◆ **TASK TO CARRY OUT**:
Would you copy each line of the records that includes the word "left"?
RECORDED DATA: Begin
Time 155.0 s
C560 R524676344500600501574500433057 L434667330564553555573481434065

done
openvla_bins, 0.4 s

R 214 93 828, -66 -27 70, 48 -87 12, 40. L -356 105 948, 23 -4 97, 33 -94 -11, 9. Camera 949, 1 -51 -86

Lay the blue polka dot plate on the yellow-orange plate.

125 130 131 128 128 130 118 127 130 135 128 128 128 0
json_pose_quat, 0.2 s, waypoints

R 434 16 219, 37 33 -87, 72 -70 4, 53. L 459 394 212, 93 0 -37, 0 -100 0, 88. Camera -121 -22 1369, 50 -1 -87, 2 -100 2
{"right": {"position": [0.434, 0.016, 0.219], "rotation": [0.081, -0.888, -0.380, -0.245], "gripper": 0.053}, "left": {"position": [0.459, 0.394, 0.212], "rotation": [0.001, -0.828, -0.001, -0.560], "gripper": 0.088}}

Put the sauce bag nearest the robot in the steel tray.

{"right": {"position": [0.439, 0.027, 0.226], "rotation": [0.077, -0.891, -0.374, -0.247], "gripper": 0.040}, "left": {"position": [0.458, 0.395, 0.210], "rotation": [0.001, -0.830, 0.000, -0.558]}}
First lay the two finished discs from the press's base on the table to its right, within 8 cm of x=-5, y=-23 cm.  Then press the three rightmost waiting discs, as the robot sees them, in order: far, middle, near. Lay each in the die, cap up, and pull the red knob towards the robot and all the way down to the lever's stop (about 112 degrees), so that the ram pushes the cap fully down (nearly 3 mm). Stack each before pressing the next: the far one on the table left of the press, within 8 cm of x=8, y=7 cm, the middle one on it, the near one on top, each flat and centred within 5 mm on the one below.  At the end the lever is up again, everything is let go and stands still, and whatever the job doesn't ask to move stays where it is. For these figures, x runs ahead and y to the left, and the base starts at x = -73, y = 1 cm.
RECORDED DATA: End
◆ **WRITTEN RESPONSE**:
{"right": {"position": [0.434, 0.016, 0.219], "rotation": [0.081, -0.888, -0.380, -0.245], "gripper": 0.053}, "left": {"position": [0.459, 0.394, 0.212], "rotation": [0.001, -0.828, -0.001, -0.560], "gripper": 0.088}}
{"right": {"position": [0.439, 0.027, 0.226], "rotation": [0.077, -0.891, -0.374, -0.247], "gripper": 0.040}, "left": {"position": [0.458, 0.395, 0.210], "rotation": [0.001, -0.830, 0.000, -0.558]}}
First lay the two finished discs from the press's base on the table to its right, within 8 cm of x=-5, y=-23 cm.  Then press the three rightmost waiting discs, as the robot sees them, in order: far, middle, near. Lay each in the die, cap up, and pull the red knob towards the robot and all the way down to the lever's stop (about 112 degrees), so that the ram pushes the cap fully down (nearly 3 mm). Stack each before pressing the next: the far one on the table left of the press, within 8 cm of x=8, y=7 cm, the middle one on it, the near one on top, each flat and centred within 5 mm on the one below.  At the end the lever is up again, everything is let go and stands still, and whatever the job doesn't ask to move stays where it is. For these figures, x runs ahead and y to the left, and the base starts at x = -73, y = 1 cm.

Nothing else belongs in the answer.